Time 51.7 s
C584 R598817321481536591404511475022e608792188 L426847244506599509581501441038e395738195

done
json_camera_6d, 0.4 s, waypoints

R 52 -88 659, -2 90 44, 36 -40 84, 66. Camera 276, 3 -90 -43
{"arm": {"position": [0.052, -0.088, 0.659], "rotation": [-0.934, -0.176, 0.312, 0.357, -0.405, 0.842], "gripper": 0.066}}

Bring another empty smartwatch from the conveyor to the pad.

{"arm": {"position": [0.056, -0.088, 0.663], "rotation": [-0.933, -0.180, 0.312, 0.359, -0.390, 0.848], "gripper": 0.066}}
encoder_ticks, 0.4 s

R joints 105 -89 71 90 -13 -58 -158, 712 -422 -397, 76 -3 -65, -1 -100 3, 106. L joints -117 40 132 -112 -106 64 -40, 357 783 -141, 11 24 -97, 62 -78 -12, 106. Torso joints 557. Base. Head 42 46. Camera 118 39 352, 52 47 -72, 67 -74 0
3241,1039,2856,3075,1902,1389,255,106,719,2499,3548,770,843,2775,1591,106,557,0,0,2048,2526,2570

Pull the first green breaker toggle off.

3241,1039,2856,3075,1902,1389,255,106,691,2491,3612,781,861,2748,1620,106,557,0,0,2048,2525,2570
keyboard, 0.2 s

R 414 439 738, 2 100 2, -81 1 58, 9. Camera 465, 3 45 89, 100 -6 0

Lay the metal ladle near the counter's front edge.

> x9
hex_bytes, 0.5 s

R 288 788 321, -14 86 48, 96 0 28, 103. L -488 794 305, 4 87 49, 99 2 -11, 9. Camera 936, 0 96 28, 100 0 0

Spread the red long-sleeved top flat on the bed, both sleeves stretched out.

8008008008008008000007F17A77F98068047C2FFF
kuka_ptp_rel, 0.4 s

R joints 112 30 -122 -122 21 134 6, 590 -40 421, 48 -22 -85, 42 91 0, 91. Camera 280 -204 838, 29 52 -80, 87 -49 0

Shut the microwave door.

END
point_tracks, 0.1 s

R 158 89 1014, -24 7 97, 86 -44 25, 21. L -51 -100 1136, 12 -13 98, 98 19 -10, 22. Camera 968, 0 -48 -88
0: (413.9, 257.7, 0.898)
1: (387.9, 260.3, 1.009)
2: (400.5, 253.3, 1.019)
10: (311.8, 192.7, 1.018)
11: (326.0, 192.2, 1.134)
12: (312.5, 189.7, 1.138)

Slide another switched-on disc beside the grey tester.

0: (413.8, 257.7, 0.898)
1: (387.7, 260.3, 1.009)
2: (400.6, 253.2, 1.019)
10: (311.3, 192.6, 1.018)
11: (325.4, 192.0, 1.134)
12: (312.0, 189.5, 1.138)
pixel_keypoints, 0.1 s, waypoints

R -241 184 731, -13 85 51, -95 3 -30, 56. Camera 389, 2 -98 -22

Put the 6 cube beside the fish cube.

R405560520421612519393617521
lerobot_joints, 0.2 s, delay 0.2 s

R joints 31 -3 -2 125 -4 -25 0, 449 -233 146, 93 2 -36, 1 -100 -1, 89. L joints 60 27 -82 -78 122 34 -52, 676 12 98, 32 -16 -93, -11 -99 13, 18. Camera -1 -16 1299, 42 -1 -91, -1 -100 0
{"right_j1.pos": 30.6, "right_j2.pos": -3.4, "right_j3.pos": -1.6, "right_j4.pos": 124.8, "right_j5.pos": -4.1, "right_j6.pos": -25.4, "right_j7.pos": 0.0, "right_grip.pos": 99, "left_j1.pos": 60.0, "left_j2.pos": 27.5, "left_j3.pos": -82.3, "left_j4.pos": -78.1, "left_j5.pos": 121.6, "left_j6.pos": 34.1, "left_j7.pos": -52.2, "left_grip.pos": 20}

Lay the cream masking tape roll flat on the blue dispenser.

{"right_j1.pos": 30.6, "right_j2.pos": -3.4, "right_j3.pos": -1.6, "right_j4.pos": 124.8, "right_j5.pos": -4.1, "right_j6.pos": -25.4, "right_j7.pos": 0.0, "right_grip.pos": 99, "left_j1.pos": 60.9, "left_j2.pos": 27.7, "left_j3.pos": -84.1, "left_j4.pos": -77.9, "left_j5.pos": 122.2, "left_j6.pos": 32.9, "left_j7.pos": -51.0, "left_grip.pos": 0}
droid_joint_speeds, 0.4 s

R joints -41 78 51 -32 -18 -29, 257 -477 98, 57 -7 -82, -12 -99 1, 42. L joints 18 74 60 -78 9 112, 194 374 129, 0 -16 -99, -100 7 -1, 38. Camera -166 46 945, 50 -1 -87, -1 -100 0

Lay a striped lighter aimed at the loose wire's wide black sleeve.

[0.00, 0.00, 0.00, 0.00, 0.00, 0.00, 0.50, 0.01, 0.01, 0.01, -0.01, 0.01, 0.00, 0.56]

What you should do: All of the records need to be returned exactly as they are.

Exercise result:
Time 51.7 s
C584 R598817321481536591404511475022e608792188 L426847244506599509581501441038e395738195

done
json_camera_6d, 0.4 s, waypoints

R 52 -88 659, -2 90 44, 36 -40 84, 66. Camera 276, 3 -90 -43
{"arm": {"position": [0.052, -0.088, 0.659], "rotation": [-0.934, -0.176, 0.312, 0.357, -0.405, 0.842], "gripper": 0.066}}

Bring another empty smartwatch from the conveyor to the pad.

{"arm": {"position": [0.056, -0.088, 0.663], "rotation": [-0.933, -0.180, 0.312, 0.359, -0.390, 0.848], "gripper": 0.066}}
encoder_ticks, 0.4 s

R joints 105 -89 71 90 -13 -58 -158, 712 -422 -397, 76 -3 -65, -1 -100 3, 106. L joints -117 40 132 -112 -106 64 -40, 357 783 -141, 11 24 -97, 62 -78 -12, 106. Torso joints 557. Base. Head 42 46. Camera 118 39 352, 52 47 -72, 67 -74 0
3241,1039,2856,3075,1902,1389,255,106,719,2499,3548,770,843,2775,1591,106,557,0,0,2048,2526,2570

Pull the first green breaker toggle off.

3241,1039,2856,3075,1902,1389,255,106,691,2491,3612,781,861,2748,1620,106,557,0,0,2048,2525,2570
keyboard, 0.2 s

R 414 439 738, 2 100 2, -81 1 58, 9. Camera 465, 3 45 89, 100 -6 0

Lay the metal ladle near the counter's front edge.

> x9
hex_bytes, 0.5 s

R 288 788 321, -14 86 48, 96 0 28, 103. L -488 794 305, 4 87 49, 99 2 -11, 9. Camera 936, 0 96 28, 100 0 0

Spread the red long-sleeved top flat on the bed, both sleeves stretched out.

8008008008008008000007F17A77F98068047C2FFF
kuka_ptp_rel, 0.4 s

R joints 112 30 -122 -122 21 134 6, 590 -40 421, 48 -22 -85, 42 91 0, 91. Camera 280 -204 838, 29 52 -80, 87 -49 0

Shut the microwave door.

END
point_tracks, 0.1 s

R 158 89 1014, -24 7 97, 86 -44 25, 21. L -51 -100 1136, 12 -13 98, 98 19 -10, 22. Camera 968, 0 -48 -88
0: (413.9, 257.7, 0.898)
1: (387.9, 260.3, 1.009)
2: (400.5, 253.3, 1.019)
10: (311.8, 192.7, 1.018)
11: (326.0, 192.2, 1.134)
12: (312.5, 189.7, 1.138)

Slide another switched-on disc beside the grey tester.

0: (413.8, 257.7, 0.898)
1: (387.7, 260.3, 1.009)
2: (400.6, 253.2, 1.019)
10: (311.3, 192.6, 1.018)
11: (325.4, 192.0, 1.134)
12: (312.0, 189.5, 1.138)
pixel_keypoints, 0.1 s, waypoints

R -241 184 731, -13 85 51, -95 3 -30, 56. Camera 389, 2 -98 -22

Put the 6 cube beside the fish cube.

R405560520421612519393617521
lerobot_joints, 0.2 s, delay 0.2 s

R joints 31 -3 -2 125 -4 -25 0, 449 -233 146, 93 2 -36, 1 -100 -1, 89. L joints 60 27 -82 -78 122 34 -52, 676 12 98, 32 -16 -93, -11 -99 13, 18. Camera -1 -16 1299, 42 -1 -91, -1 -100 0
{"right_j1.pos": 30.6, "right_j2.pos": -3.4, "right_j3.pos": -1.6, "right_j4.pos": 124.8, "right_j5.pos": -4.1, "right_j6.pos": -25.4, "right_j7.pos": 0.0, "right_grip.pos": 99, "left_j1.pos": 60.0, "left_j2.pos": 27.5, "left_j3.pos": -82.3, "left_j4.pos": -78.1, "left_j5.pos": 121.6, "left_j6.pos": 34.1, "left_j7.pos": -52.2, "left_grip.pos": 20}

Lay the cream masking tape roll flat on the blue dispenser.

{"right_j1.pos": 30.6, "right_j2.pos": -3.4, "right_j3.pos": -1.6, "right_j4.pos": 124.8, "right_j5.pos": -4.1, "right_j6.pos": -25.4, "right_j7.pos": 0.0, "right_grip.pos": 99, "left_j1.pos": 60.9, "left_j2.pos": 27.7, "left_j3.pos": -84.1, "left_j4.pos": -77.9, "left_j5.pos": 122.2, "left_j6.pos": 32.9, "left_j7.pos": -51.0, "left_grip.pos": 0}
droid_joint_speeds, 0.4 s

R joints -41 78 51 -32 -18 -29, 257 -477 98, 57 -7 -82, -12 -99 1, 42. L joints 18 74 60 -78 9 112, 194 374 129, 0 -16 -99, -100 7 -1, 38. Camera -166 46 945, 50 -1 -87, -1 -100 0

Lay a striped lighter aimed at the loose wire's wide black sleeve.

[0.00, 0.00, 0.00, 0.00, 0.00, 0.00, 0.50, 0.01, 0.01, 0.01, -0.01, 0.01, 0.00, 0.56]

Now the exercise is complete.